CKRB-FM

Saint-Georges, Quebec; Canada;
- Broadcast area: Beauce-Sartigan Regional County Municipality
- Frequency: 103.5 MHz
- Branding: Cool FM 103,5

Programming
- Language: French
- Format: Adult contemporary

Ownership
- Owner: Groupe Radio Simard; (Radio Beauce inc.);
- Sister stations: CHJM-FM

History
- First air date: July 22, 1952
- Former call signs: CHRB (1952–1999)
- Former frequencies: 1400 kHz (1952–1959); 1250 kHz (1959–1965); 1460 kHz (1965–1999); 103.3 MHz (1999–2009);

Technical information
- Class: B
- ERP: 15.01 kW
- HAAT: 124.9 metres (410 ft)

Links
- Website: coolfm.biz

= CKRB-FM =

Radio station in Saint-Georges, Quebec

CKRB-FM (Cool FM 103,5) is a French-language Canadian radio station located in Saint-Georges, Quebec.

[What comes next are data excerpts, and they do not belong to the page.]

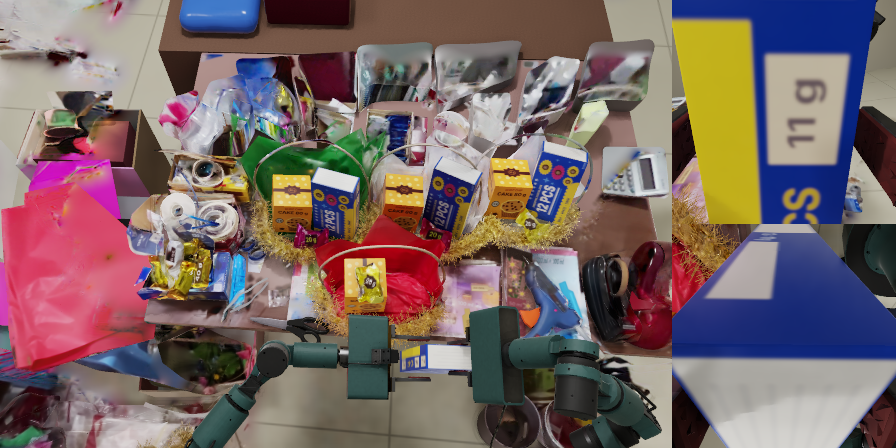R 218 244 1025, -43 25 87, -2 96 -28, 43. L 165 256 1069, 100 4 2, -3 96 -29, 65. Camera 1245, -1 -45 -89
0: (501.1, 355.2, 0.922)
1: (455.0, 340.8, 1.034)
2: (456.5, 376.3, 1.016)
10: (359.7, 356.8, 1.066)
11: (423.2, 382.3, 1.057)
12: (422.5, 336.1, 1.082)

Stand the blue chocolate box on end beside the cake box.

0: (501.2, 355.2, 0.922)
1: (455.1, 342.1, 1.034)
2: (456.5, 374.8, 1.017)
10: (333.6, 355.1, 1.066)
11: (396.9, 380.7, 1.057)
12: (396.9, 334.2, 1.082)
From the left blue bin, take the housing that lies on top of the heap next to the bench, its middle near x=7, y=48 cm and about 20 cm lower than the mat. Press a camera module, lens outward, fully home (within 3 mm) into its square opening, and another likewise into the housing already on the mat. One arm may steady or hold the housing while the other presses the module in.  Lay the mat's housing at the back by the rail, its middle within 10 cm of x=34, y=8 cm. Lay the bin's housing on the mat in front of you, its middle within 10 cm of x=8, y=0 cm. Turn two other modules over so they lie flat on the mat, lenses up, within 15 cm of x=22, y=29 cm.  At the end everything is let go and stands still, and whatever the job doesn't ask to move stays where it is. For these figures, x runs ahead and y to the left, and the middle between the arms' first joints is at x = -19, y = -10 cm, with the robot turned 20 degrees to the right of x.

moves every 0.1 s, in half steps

Owned and operated by Radio Beauce, a subsidiary of Groupe Radio Simard, it broadcasts on 103.5 MHz with an effective radiated power of 17,000 watts (class B) using an omnidirectional antenna.

==History==
CKRB went on the air on July 22, 1952 as an AM station broadcasting on 1400 kHz; at the time the station only had a power of 250 watts. In 1959, CKRB moved to 1250 kHz with 5,000 watts. In 1965, CKRB would later move to 1460 kHz and increase its power to 10,000 watts (daytime) and 5,000 watts (nighttime). By 1985, CKRB had converted its transmitter to AM stereo. The station moved to the FM band at 103.3 MHz on March 29, 1999.

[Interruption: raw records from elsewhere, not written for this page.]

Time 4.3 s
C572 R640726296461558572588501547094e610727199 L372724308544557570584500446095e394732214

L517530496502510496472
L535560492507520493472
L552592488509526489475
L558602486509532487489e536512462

In 2005, the station was authorized by the Canadian Radio-television and Telecommunications Commission (CRTC) to change CKRB-FM's frequency from 103.3 MHz to 103.5 MHz and increase its power to 17,000 watts as a class B station. It moved to 103.5 in January 2009.

The station has an adult contemporary format and identifies itself as Cool FM 103,5.

==Notes==
CIRB in Lac-Etchemin was a rebroadcaster of CKRB Saint-Georges that operated from 1977 until it went off the air in 1991.